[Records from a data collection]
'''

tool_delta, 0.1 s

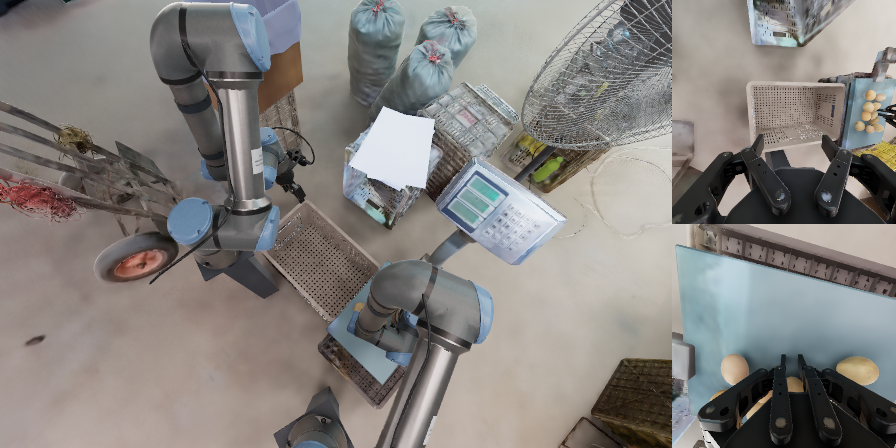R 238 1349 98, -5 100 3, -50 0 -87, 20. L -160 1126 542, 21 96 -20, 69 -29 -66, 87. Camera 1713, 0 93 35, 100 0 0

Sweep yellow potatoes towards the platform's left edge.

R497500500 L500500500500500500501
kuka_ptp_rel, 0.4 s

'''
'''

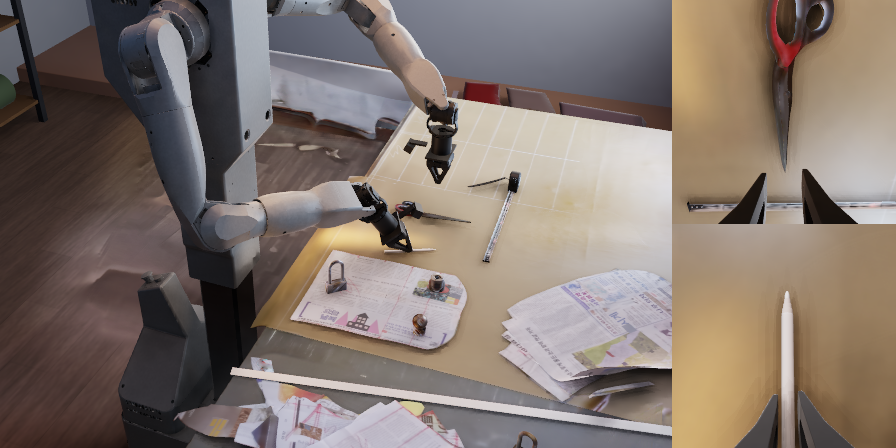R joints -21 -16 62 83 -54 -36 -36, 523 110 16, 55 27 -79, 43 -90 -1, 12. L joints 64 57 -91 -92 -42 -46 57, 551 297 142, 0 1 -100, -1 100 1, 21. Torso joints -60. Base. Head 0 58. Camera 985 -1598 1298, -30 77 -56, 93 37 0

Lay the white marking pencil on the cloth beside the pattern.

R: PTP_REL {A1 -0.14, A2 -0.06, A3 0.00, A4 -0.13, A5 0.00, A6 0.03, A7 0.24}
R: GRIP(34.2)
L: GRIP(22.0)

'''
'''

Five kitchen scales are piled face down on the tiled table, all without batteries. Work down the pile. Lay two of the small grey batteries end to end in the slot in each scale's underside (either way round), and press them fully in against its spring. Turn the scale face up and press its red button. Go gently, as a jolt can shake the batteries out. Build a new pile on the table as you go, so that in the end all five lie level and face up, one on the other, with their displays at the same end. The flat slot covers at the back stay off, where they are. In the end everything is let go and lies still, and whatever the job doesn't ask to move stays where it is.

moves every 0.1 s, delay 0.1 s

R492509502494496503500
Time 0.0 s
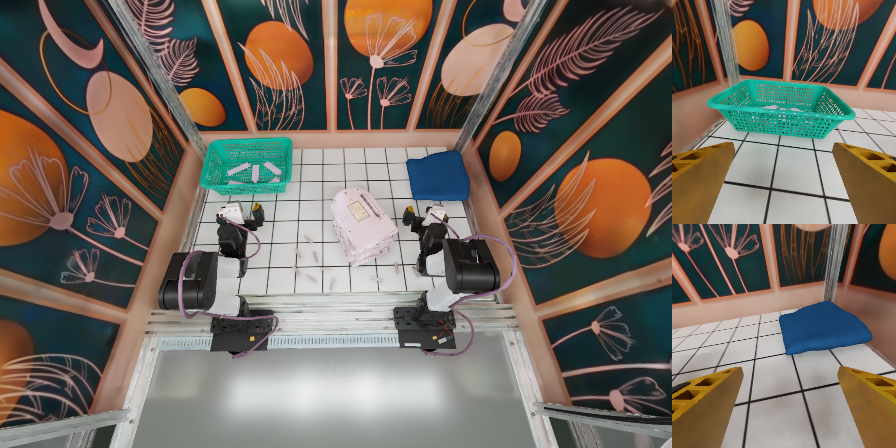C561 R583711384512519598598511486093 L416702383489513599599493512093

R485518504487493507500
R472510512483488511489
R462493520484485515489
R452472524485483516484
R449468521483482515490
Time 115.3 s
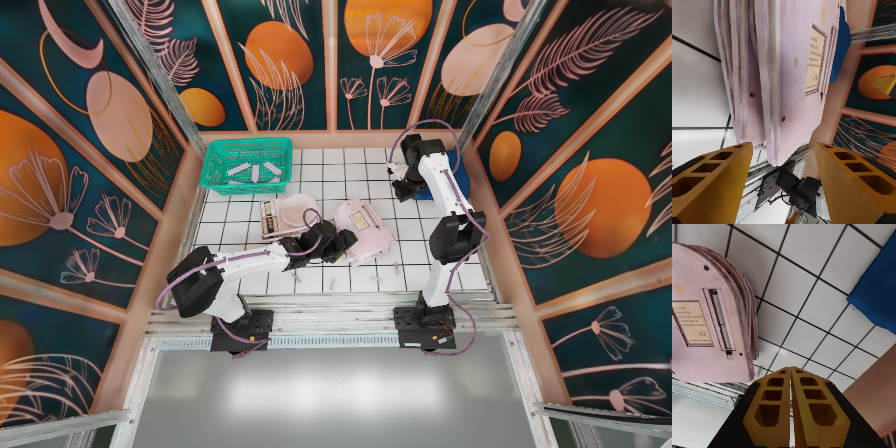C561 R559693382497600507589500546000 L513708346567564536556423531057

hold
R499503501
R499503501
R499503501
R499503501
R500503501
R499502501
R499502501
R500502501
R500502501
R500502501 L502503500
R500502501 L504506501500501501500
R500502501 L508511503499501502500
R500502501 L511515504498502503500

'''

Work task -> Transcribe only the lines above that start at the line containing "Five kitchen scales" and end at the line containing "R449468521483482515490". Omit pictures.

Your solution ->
Five kitchen scales are piled face down on the tiled table, all without batteries. Work down the pile. Lay two of the small grey batteries end to end in the slot in each scale's underside (either way round), and press them fully in against its spring. Turn the scale face up and press its red button. Go gently, as a jolt can shake the batteries out. Build a new pile on the table as you go, so that in the end all five lie level and face up, one on the other, with their displays at the same end. The flat slot covers at the back stay off, where they are. In the end everything is let go and lies still, and whatever the job doesn't ask to move stays where it is.

moves every 0.1 s, delay 0.1 s

R492509502494496503500
Time 0.0 s
C561 R583711384512519598598511486093 L416702383489513599599493512093

R485518504487493507500
R472510512483488511489
R462493520484485515489
R452472524485483516484
R449468521483482515490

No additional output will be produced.